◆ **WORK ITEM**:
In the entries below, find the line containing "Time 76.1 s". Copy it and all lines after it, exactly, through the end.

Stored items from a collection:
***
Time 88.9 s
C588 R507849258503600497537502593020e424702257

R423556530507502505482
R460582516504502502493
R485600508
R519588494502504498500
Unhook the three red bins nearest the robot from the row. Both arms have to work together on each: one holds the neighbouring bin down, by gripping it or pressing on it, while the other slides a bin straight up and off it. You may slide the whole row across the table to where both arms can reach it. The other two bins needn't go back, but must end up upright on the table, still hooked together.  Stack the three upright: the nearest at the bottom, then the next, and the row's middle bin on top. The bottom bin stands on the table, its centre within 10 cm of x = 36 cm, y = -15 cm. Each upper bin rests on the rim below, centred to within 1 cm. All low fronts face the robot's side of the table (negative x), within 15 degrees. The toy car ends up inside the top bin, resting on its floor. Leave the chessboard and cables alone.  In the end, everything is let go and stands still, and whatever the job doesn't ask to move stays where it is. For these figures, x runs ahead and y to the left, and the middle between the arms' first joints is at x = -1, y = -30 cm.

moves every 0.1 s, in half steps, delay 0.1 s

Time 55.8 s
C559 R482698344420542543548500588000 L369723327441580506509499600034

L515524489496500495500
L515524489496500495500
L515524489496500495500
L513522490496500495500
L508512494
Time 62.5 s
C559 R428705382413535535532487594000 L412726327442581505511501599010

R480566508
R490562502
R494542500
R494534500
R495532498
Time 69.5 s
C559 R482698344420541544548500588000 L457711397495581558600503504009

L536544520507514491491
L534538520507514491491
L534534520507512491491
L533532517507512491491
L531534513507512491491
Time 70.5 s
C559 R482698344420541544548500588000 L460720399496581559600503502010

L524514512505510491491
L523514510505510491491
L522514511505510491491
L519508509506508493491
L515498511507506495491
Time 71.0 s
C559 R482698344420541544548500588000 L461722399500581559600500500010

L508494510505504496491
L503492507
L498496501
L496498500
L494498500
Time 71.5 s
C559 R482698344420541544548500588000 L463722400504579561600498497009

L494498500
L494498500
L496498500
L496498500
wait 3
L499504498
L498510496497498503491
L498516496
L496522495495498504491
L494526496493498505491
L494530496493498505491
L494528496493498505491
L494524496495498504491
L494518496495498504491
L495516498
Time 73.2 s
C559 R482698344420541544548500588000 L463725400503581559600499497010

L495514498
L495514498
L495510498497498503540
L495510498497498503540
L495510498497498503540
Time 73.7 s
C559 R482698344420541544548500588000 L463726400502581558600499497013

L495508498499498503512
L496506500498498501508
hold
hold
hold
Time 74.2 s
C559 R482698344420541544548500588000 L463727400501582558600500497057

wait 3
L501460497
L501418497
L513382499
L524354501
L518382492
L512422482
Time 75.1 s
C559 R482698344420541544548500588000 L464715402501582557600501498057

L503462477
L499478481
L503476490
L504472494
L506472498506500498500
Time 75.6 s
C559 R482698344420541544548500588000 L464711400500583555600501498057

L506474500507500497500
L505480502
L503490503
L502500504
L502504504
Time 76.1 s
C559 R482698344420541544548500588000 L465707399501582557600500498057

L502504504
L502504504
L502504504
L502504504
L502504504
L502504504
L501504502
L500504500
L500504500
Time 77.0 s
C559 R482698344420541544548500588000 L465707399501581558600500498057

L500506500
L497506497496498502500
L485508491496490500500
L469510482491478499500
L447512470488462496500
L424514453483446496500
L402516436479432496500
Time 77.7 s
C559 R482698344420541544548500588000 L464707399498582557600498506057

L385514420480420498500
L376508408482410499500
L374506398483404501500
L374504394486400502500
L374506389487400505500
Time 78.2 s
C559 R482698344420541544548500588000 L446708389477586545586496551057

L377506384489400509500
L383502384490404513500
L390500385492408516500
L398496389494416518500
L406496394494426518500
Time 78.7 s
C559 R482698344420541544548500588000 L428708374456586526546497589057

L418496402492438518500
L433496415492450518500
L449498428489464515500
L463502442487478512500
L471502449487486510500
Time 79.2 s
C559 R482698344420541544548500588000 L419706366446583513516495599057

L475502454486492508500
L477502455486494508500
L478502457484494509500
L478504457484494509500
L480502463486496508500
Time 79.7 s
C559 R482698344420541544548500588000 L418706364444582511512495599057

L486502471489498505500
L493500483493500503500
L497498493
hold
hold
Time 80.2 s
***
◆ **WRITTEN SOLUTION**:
Time 76.1 s
C559 R482698344420541544548500588000 L465707399501582557600500498057

L502504504
L502504504
L502504504
L502504504
L502504504
L502504504
L501504502
L500504500
L500504500
Time 77.0 s
C559 R482698344420541544548500588000 L465707399501581558600500498057

L500506500
L497506497496498502500
L485508491496490500500
L469510482491478499500
L447512470488462496500
L424514453483446496500
L402516436479432496500
Time 77.7 s
C559 R482698344420541544548500588000 L464707399498582557600498506057

L385514420480420498500
L376508408482410499500
L374506398483404501500
L374504394486400502500
L374506389487400505500
Time 78.2 s
C559 R482698344420541544548500588000 L446708389477586545586496551057

L377506384489400509500
L383502384490404513500
L390500385492408516500
L398496389494416518500
L406496394494426518500
Time 78.7 s
C559 R482698344420541544548500588000 L428708374456586526546497589057

L418496402492438518500
L433496415492450518500
L449498428489464515500
L463502442487478512500
L471502449487486510500
Time 79.2 s
C559 R482698344420541544548500588000 L419706366446583513516495599057

L475502454486492508500
L477502455486494508500
L478502457484494509500
L478504457484494509500
L480502463486496508500
Time 79.7 s
C559 R482698344420541544548500588000 L418706364444582511512495599057

L486502471489498505500
L493500483493500503500
L497498493
hold
hold
Time 80.2 s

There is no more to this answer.